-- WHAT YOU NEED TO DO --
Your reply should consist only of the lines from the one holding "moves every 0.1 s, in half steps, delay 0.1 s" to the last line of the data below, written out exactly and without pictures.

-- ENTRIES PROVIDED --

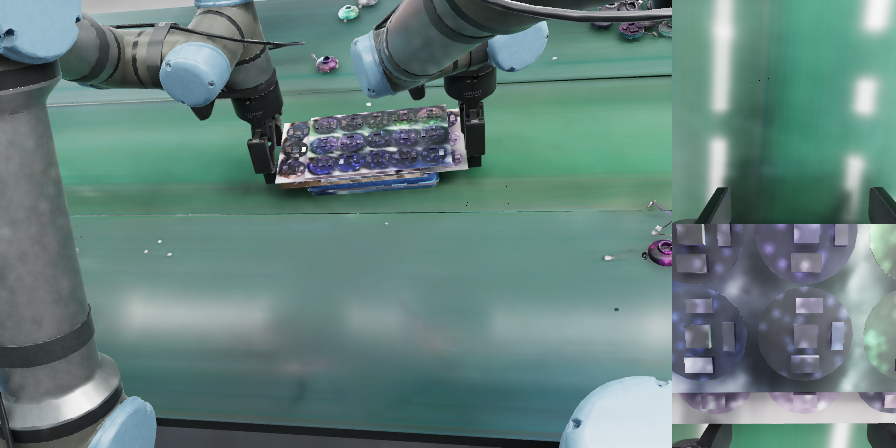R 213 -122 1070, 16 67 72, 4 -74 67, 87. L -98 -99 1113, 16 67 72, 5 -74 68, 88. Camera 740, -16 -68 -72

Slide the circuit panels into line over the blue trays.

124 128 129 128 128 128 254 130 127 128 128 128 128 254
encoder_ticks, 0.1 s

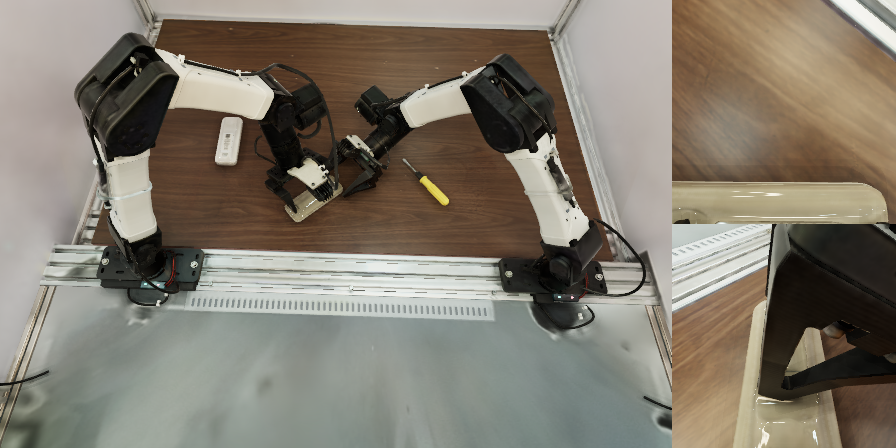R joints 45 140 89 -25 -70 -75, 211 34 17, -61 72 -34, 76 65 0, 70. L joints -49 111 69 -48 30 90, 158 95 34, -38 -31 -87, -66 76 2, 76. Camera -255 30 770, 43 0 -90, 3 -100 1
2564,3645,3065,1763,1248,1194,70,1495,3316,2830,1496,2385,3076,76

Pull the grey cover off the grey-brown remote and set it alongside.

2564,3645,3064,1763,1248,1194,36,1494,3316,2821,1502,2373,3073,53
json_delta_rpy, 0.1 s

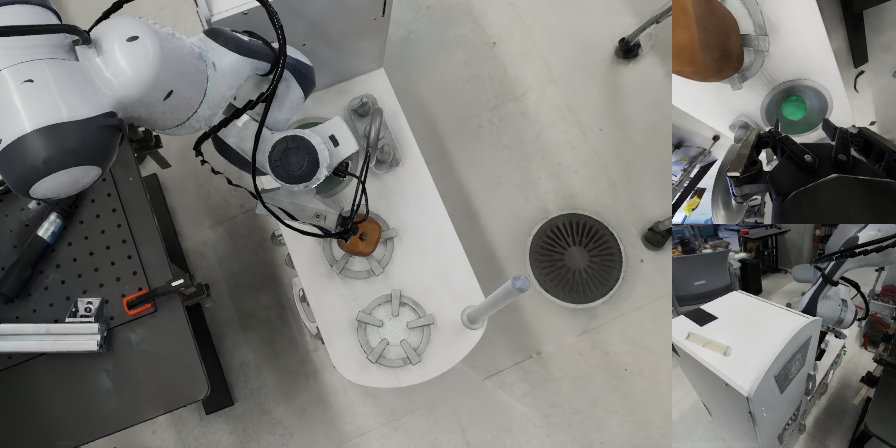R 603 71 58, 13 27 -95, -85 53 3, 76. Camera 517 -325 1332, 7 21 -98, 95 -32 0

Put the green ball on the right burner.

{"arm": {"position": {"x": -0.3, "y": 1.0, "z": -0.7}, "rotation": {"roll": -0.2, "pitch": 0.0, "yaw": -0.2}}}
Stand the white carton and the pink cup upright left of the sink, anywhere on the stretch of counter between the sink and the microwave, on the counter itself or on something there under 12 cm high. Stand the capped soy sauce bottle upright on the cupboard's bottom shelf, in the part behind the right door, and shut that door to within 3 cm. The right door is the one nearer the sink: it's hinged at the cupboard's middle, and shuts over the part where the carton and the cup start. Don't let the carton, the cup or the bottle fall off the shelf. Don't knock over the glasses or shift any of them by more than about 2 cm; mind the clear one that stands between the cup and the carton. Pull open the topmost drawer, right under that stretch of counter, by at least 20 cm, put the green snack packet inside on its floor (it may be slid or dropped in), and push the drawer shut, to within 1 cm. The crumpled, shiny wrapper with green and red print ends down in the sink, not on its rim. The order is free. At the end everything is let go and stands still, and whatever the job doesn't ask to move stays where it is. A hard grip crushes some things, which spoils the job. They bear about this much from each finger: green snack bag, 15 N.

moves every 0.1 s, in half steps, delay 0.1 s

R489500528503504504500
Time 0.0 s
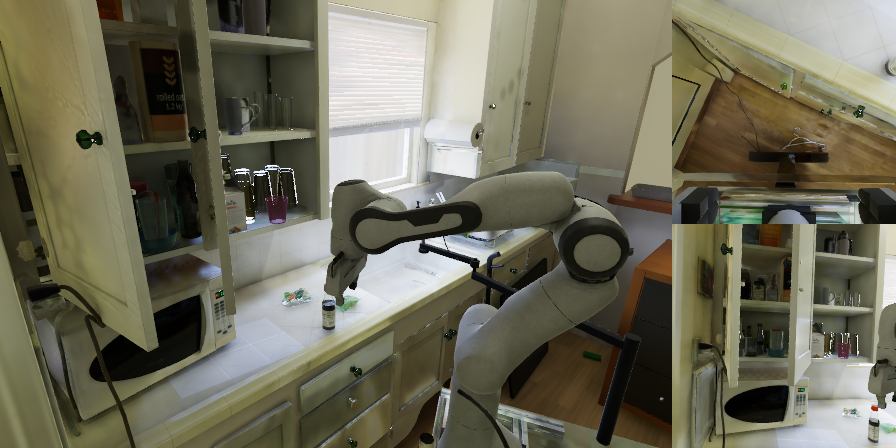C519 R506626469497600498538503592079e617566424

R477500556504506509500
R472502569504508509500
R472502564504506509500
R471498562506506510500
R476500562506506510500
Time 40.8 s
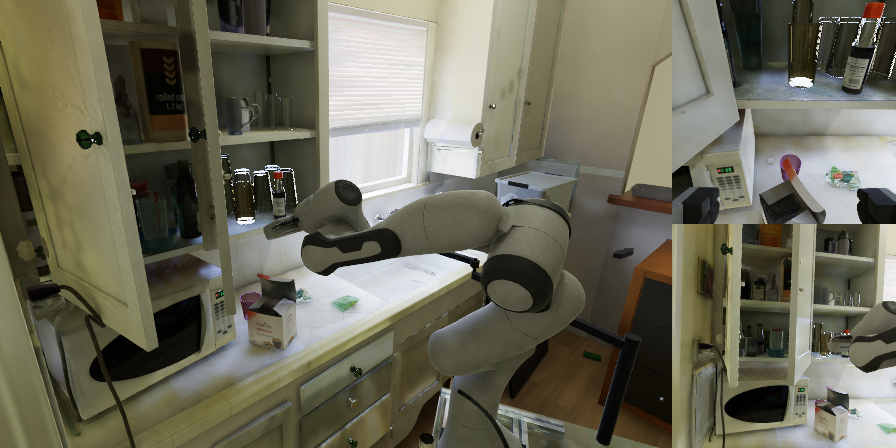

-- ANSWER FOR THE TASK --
moves every 0.1 s, in half steps, delay 0.1 s

R489500528503504504500
Time 0.0 s
C519 R506626469497600498538503592079e617566424

R477500556504506509500
R472502569504508509500
R472502564504506509500
R471498562506506510500
R476500562506506510500
Time 40.8 s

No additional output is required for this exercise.